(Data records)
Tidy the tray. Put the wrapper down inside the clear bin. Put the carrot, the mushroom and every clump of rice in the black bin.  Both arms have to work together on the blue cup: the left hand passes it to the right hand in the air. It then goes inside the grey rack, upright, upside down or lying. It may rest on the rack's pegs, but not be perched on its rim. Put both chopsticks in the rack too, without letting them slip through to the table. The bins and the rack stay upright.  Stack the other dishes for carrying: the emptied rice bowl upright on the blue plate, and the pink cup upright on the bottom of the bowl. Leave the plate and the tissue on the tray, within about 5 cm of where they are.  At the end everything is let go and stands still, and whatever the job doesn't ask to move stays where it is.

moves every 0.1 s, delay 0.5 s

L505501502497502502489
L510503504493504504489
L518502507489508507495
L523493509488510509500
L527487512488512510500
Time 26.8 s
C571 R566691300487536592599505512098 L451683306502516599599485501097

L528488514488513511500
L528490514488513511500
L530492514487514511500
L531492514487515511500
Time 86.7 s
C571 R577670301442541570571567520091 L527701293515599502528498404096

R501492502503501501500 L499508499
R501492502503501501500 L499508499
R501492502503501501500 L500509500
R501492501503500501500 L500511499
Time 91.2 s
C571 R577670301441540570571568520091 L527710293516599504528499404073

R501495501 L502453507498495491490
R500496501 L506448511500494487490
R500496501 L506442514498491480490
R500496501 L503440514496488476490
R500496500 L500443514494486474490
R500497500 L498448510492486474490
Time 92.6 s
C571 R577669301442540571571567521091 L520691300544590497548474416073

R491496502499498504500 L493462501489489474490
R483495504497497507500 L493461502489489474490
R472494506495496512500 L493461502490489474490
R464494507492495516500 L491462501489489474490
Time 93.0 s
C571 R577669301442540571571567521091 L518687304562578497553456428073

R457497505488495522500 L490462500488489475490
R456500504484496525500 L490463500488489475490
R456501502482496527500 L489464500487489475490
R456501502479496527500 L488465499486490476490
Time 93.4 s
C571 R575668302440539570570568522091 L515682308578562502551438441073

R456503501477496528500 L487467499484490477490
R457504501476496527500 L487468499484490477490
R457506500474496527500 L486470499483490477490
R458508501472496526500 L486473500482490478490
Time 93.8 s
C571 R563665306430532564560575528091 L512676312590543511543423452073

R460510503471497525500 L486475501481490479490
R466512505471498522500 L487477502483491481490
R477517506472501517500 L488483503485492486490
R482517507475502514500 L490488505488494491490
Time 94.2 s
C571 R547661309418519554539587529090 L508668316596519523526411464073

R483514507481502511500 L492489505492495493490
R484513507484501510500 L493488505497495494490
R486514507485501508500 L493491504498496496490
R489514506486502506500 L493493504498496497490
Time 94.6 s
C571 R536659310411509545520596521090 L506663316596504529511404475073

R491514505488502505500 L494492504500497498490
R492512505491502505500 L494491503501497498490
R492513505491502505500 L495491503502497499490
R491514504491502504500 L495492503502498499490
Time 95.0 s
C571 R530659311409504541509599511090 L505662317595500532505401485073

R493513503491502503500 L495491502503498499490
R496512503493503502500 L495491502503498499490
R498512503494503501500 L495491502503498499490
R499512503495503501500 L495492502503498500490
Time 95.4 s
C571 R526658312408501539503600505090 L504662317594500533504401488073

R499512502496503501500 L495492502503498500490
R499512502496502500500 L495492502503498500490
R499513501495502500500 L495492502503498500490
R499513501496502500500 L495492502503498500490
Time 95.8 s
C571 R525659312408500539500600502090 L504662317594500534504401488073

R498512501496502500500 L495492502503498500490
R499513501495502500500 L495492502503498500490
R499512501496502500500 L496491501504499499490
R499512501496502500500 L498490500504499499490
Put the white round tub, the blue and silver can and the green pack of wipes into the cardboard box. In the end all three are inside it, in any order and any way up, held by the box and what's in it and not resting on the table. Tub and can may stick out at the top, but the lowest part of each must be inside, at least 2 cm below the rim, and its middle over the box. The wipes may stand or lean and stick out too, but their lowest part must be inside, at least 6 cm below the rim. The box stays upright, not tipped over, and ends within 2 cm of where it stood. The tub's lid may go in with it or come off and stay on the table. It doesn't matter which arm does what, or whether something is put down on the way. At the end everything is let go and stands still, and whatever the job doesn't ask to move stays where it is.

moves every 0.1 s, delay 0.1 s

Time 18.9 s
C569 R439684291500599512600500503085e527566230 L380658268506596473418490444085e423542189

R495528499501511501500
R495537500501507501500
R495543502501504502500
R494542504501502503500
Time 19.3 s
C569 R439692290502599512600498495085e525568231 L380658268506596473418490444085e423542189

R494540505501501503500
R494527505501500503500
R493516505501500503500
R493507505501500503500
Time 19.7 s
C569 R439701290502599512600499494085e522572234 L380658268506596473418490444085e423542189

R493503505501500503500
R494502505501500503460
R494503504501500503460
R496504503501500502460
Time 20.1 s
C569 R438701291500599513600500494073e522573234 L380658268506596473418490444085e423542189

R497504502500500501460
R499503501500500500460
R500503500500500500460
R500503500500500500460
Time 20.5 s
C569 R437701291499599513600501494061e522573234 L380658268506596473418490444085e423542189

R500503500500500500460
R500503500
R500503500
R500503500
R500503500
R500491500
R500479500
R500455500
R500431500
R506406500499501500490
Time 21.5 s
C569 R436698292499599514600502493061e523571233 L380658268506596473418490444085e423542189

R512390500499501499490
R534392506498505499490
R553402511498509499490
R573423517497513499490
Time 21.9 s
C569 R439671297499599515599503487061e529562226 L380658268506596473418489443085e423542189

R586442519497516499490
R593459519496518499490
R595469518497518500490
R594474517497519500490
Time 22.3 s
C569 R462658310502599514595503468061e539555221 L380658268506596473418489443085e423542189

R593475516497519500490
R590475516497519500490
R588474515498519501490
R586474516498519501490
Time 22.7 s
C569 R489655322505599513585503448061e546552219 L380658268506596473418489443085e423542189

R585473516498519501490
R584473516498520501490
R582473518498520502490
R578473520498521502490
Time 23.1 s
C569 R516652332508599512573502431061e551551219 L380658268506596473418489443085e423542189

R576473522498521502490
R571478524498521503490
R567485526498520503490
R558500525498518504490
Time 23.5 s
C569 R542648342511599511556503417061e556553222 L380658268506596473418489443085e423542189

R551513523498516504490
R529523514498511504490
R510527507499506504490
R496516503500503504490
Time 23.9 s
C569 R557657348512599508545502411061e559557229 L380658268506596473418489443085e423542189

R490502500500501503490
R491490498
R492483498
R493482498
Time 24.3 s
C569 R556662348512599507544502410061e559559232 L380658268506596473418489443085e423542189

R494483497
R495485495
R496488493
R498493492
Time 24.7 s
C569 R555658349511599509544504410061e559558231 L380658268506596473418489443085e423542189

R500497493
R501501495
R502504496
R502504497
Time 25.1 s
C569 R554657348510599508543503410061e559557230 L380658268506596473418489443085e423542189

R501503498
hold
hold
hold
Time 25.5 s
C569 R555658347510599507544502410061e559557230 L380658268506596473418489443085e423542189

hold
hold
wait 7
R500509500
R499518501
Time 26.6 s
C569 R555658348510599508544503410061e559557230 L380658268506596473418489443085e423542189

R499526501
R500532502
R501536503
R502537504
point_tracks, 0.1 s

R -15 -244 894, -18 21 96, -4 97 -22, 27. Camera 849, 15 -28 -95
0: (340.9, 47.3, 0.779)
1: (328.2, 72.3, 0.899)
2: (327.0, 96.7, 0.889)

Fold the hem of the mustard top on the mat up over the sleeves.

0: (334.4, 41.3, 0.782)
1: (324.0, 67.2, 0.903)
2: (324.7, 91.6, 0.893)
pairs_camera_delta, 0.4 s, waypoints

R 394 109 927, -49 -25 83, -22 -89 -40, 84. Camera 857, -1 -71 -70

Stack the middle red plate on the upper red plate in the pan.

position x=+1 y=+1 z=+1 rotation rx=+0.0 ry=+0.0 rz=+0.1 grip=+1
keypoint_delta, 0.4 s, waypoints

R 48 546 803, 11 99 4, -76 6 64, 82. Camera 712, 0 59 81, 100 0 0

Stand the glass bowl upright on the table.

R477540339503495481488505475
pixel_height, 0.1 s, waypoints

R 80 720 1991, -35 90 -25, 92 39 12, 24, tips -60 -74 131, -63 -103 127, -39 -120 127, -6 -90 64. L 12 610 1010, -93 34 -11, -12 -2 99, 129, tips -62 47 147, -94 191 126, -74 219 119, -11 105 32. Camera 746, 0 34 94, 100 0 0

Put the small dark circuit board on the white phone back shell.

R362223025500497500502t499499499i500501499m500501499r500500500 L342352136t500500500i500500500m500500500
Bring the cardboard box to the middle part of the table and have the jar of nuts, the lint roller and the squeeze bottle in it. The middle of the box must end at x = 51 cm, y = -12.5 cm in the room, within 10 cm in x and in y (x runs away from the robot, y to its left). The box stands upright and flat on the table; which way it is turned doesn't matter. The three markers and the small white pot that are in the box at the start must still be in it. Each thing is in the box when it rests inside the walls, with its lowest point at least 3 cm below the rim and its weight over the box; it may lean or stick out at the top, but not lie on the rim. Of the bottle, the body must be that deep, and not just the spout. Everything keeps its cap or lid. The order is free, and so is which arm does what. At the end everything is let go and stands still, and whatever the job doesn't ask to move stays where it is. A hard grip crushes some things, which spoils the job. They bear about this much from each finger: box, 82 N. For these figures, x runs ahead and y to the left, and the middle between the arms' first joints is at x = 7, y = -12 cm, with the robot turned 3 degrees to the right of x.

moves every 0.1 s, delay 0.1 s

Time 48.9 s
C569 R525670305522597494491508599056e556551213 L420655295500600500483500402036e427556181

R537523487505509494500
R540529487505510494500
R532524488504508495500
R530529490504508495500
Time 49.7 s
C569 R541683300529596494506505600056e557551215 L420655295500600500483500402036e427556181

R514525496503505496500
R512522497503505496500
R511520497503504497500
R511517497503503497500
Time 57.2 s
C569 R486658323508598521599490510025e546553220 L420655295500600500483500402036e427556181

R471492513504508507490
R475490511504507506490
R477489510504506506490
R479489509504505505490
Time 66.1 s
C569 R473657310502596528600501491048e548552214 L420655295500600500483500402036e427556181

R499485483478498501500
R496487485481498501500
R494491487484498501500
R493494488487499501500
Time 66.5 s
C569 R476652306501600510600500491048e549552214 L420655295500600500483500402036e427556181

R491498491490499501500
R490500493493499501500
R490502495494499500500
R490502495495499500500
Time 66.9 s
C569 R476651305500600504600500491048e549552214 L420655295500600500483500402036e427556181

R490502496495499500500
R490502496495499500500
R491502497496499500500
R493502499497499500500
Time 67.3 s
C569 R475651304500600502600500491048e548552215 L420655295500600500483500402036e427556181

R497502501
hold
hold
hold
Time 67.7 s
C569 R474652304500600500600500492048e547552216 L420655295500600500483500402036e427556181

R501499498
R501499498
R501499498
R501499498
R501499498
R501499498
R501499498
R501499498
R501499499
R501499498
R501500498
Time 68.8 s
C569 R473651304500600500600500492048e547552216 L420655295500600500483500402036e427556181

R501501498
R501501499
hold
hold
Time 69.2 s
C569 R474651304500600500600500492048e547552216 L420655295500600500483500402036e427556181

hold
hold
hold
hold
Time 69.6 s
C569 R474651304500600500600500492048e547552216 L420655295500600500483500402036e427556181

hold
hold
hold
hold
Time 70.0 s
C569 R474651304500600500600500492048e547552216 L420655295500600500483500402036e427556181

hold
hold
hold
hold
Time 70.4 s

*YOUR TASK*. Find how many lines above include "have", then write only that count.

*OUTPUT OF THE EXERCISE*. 2